BRUSSELS — Four-star US General Philip Breedlove assumed command of NATO on Monday, promising to bolster the 28-member military alliance as it prepares for a difficult withdrawal from Afghanistan next year.
Breedlove, 57, formally took over from US Adm. James Stavridis as Supreme Allied Commander Europe (SACEUR) at a ceremony in Mons, southern Belgium, presided over by NATO head Anders Fogh Rasmussen.
By tradition, the US-led alliance is commanded by an American officer, and Breedlove is the 17th to do so.
Breedlove was nominated in March after John Allen, commander of NATO forces in Afghanistan, dropped out when he was linked to a scandal that brought down CIA head David Petraeus, who had also led the Afghanistan mission.
“My first and enduring priority will be to ensure that NATO remains vigilant and prepared to meet the challenges and threats of the future with agile, capable and interoperable military forces,” Breedlove said.

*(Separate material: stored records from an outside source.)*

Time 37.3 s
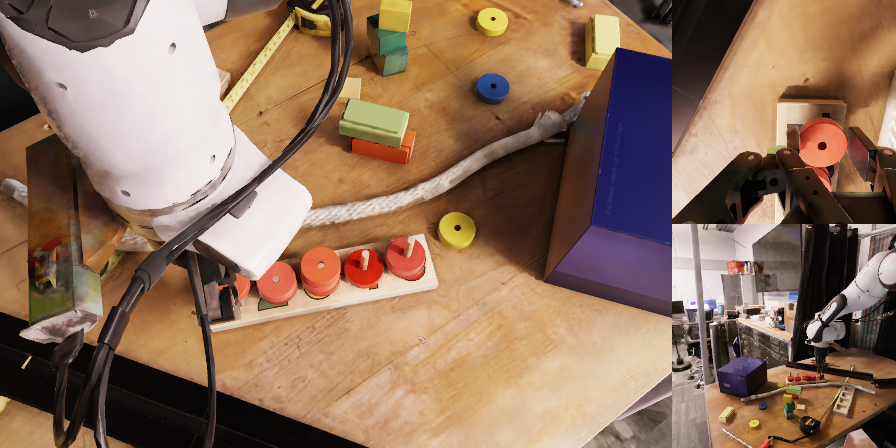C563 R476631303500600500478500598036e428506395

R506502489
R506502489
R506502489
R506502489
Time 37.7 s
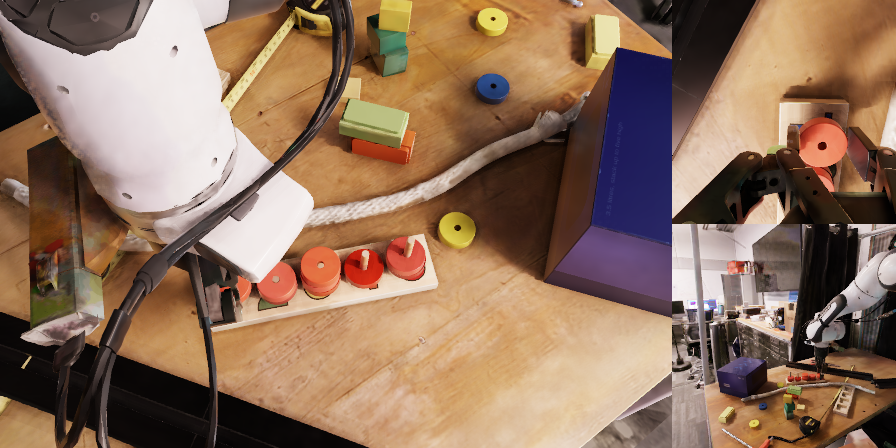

“Within the borders of our Alliance we enjoy unprecedented levels of stability but beyond our frontiers there is uncertainty and insecurity,” he said.

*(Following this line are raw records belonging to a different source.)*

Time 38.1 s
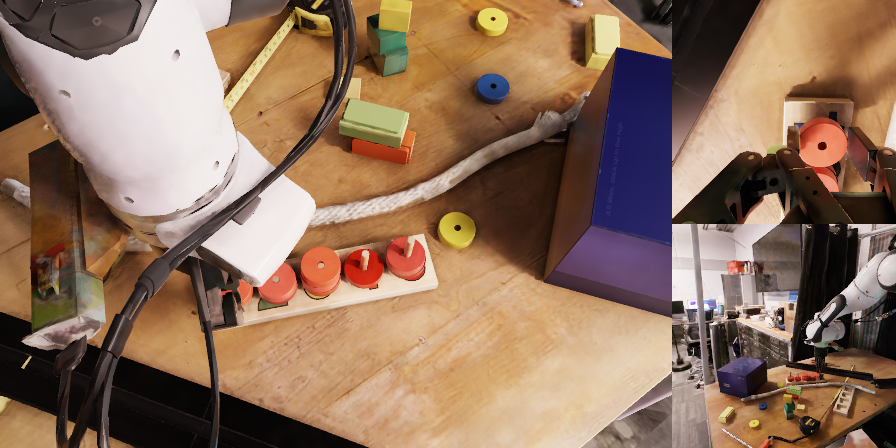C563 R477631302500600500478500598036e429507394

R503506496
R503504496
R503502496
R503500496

Breedlove assumes command as NATO hands over the lead combat role in Afghanistan to local troops ahead of its withdrawal by the end of 2014, when a small contingent will remain behind to provide training and advice.

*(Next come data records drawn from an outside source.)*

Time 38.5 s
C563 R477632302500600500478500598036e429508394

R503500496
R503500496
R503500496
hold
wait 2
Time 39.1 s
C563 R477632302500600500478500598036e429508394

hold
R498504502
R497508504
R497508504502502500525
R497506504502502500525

Rasmussen separately told reporters that NATO member Turkey had not asked the alliance for help after a bomb attack in a village near its border with Syria left 48 dead and more than 100 injured
“I strongly condemn this attack,” Rasmussen said.
NATO has deployed Patriot anti-missile batteries along the border at Turkey’s request after shelling late last year caused casualties in other Turkish villages.
NATO insists the deployment is purely defensive and that it has no intention of intervening in the Syrian conflict.